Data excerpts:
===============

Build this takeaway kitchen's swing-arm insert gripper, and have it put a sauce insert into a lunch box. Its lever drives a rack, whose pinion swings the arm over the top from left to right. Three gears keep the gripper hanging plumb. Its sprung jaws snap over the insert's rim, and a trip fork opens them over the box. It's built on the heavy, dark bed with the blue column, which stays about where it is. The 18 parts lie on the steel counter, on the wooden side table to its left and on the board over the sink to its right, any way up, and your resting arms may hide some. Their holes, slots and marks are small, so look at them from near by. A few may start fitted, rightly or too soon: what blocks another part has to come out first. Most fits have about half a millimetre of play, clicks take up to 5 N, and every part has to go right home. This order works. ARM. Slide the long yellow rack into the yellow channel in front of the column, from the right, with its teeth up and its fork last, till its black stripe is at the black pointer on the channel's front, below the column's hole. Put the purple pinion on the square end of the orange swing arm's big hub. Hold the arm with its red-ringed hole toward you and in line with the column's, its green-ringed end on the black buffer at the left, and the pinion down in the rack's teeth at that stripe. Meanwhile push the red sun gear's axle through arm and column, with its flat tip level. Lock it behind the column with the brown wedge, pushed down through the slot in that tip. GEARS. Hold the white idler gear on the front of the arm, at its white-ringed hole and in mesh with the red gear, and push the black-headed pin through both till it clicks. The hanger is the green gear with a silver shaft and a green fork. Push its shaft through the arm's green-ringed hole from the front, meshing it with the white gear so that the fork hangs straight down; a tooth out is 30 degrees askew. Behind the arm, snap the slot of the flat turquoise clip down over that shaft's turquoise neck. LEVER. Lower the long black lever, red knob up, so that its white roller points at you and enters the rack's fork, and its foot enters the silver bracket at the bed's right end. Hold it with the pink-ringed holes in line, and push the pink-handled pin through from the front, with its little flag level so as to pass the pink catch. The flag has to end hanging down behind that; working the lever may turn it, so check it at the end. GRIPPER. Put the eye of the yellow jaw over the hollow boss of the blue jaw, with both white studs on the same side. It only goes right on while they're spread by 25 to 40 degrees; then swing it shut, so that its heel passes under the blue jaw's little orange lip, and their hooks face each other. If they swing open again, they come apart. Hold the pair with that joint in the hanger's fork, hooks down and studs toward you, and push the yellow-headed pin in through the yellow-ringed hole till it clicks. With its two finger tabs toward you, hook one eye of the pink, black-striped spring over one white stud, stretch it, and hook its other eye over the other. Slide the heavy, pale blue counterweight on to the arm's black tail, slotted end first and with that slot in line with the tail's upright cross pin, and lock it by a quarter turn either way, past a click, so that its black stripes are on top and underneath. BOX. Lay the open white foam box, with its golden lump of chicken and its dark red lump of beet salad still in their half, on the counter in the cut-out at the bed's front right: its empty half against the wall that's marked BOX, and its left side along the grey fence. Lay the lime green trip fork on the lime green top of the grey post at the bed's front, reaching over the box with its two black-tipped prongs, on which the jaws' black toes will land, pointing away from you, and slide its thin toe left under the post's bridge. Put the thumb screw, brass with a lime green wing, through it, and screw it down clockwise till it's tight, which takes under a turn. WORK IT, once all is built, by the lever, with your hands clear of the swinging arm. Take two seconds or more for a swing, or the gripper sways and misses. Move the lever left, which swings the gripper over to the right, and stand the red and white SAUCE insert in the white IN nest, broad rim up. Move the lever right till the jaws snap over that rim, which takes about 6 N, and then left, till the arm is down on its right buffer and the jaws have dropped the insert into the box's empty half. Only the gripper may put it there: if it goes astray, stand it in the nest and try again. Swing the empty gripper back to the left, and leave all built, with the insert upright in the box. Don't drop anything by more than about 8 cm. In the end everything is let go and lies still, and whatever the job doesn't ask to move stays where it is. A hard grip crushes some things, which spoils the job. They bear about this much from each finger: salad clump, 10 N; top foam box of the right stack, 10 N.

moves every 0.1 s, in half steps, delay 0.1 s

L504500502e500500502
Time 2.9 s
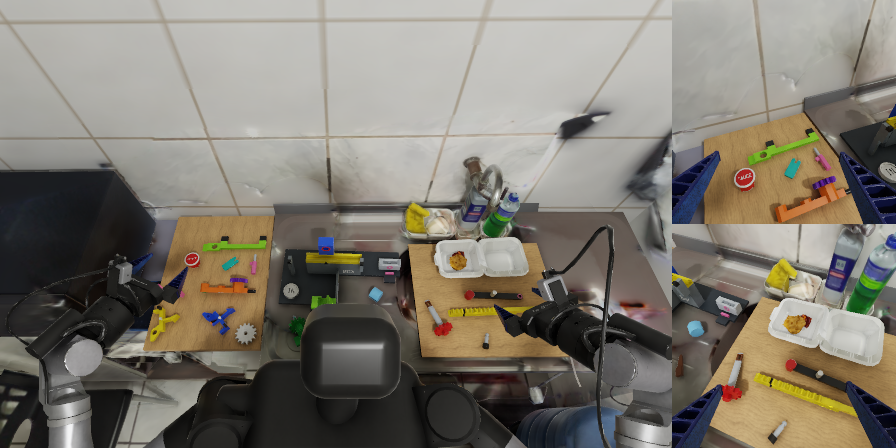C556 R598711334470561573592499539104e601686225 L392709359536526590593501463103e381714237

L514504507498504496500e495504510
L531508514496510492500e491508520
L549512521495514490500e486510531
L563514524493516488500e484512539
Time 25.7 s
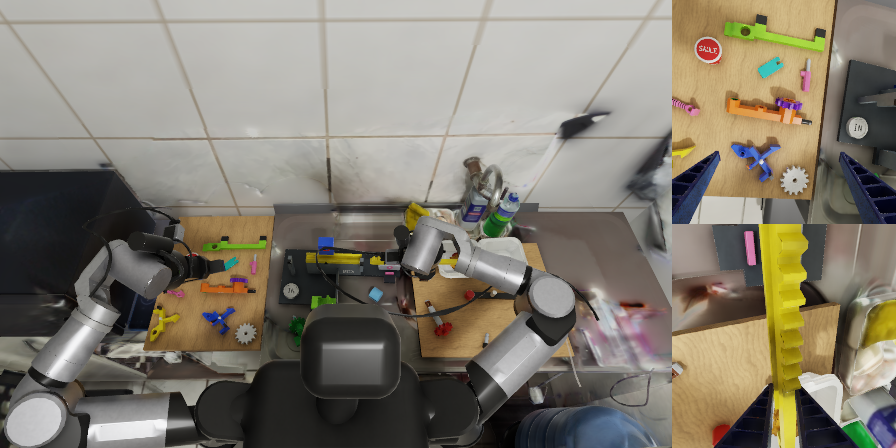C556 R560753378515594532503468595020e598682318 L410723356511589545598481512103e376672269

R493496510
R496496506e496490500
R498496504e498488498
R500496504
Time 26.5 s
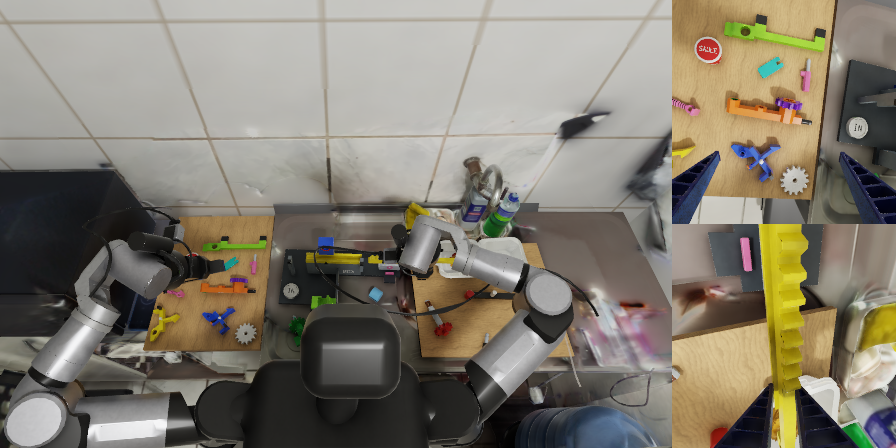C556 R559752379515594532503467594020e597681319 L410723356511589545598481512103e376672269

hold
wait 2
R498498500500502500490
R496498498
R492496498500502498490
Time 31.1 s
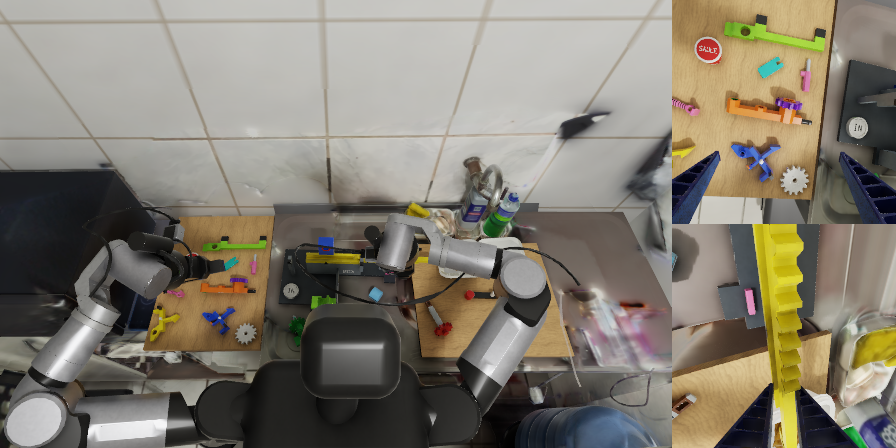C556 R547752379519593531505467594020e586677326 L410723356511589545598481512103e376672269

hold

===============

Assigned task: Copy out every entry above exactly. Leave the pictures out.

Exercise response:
Build this takeaway kitchen's swing-arm insert gripper, and have it put a sauce insert into a lunch box. Its lever drives a rack, whose pinion swings the arm over the top from left to right. Three gears keep the gripper hanging plumb. Its sprung jaws snap over the insert's rim, and a trip fork opens them over the box. It's built on the heavy, dark bed with the blue column, which stays about where it is. The 18 parts lie on the steel counter, on the wooden side table to its left and on the board over the sink to its right, any way up, and your resting arms may hide some. Their holes, slots and marks are small, so look at them from near by. A few may start fitted, rightly or too soon: what blocks another part has to come out first. Most fits have about half a millimetre of play, clicks take up to 5 N, and every part has to go right home. This order works. ARM. Slide the long yellow rack into the yellow channel in front of the column, from the right, with its teeth up and its fork last, till its black stripe is at the black pointer on the channel's front, below the column's hole. Put the purple pinion on the square end of the orange swing arm's big hub. Hold the arm with its red-ringed hole toward you and in line with the column's, its green-ringed end on the black buffer at the left, and the pinion down in the rack's teeth at that stripe. Meanwhile push the red sun gear's axle through arm and column, with its flat tip level. Lock it behind the column with the brown wedge, pushed down through the slot in that tip. GEARS. Hold the white idler gear on the front of the arm, at its white-ringed hole and in mesh with the red gear, and push the black-headed pin through both till it clicks. The hanger is the green gear with a silver shaft and a green fork. Push its shaft through the arm's green-ringed hole from the front, meshing it with the white gear so that the fork hangs straight down; a tooth out is 30 degrees askew. Behind the arm, snap the slot of the flat turquoise clip down over that shaft's turquoise neck. LEVER. Lower the long black lever, red knob up, so that its white roller points at you and enters the rack's fork, and its foot enters the silver bracket at the bed's right end. Hold it with the pink-ringed holes in line, and push the pink-handled pin through from the front, with its little flag level so as to pass the pink catch. The flag has to end hanging down behind that; working the lever may turn it, so check it at the end. GRIPPER. Put the eye of the yellow jaw over the hollow boss of the blue jaw, with both white studs on the same side. It only goes right on while they're spread by 25 to 40 degrees; then swing it shut, so that its heel passes under the blue jaw's little orange lip, and their hooks face each other. If they swing open again, they come apart. Hold the pair with that joint in the hanger's fork, hooks down and studs toward you, and push the yellow-headed pin in through the yellow-ringed hole till it clicks. With its two finger tabs toward you, hook one eye of the pink, black-striped spring over one white stud, stretch it, and hook its other eye over the other. Slide the heavy, pale blue counterweight on to the arm's black tail, slotted end first and with that slot in line with the tail's upright cross pin, and lock it by a quarter turn either way, past a click, so that its black stripes are on top and underneath. BOX. Lay the open white foam box, with its golden lump of chicken and its dark red lump of beet salad still in their half, on the counter in the cut-out at the bed's front right: its empty half against the wall that's marked BOX, and its left side along the grey fence. Lay the lime green trip fork on the lime green top of the grey post at the bed's front, reaching over the box with its two black-tipped prongs, on which the jaws' black toes will land, pointing away from you, and slide its thin toe left under the post's bridge. Put the thumb screw, brass with a lime green wing, through it, and screw it down clockwise till it's tight, which takes under a turn. WORK IT, once all is built, by the lever, with your hands clear of the swinging arm. Take two seconds or more for a swing, or the gripper sways and misses. Move the lever left, which swings the gripper over to the right, and stand the red and white SAUCE insert in the white IN nest, broad rim up. Move the lever right till the jaws snap over that rim, which takes about 6 N, and then left, till the arm is down on its right buffer and the jaws have dropped the insert into the box's empty half. Only the gripper may put it there: if it goes astray, stand it in the nest and try again. Swing the empty gripper back to the left, and leave all built, with the insert upright in the box. Don't drop anything by more than about 8 cm. In the end everything is let go and lies still, and whatever the job doesn't ask to move stays where it is. A hard grip crushes some things, which spoils the job. They bear about this much from each finger: salad clump, 10 N; top foam box of the right stack, 10 N.

moves every 0.1 s, in half steps, delay 0.1 s

L504500502e500500502
Time 2.9 s
C556 R598711334470561573592499539104e601686225 L392709359536526590593501463103e381714237

L514504507498504496500e495504510
L531508514496510492500e491508520
L549512521495514490500e486510531
L563514524493516488500e484512539
Time 25.7 s
C556 R560753378515594532503468595020e598682318 L410723356511589545598481512103e376672269

R493496510
R496496506e496490500
R498496504e498488498
R500496504
Time 26.5 s
C556 R559752379515594532503467594020e597681319 L410723356511589545598481512103e376672269

hold
wait 2
R498498500500502500490
R496498498
R492496498500502498490
Time 31.1 s
C556 R547752379519593531505467594020e586677326 L410723356511589545598481512103e376672269

hold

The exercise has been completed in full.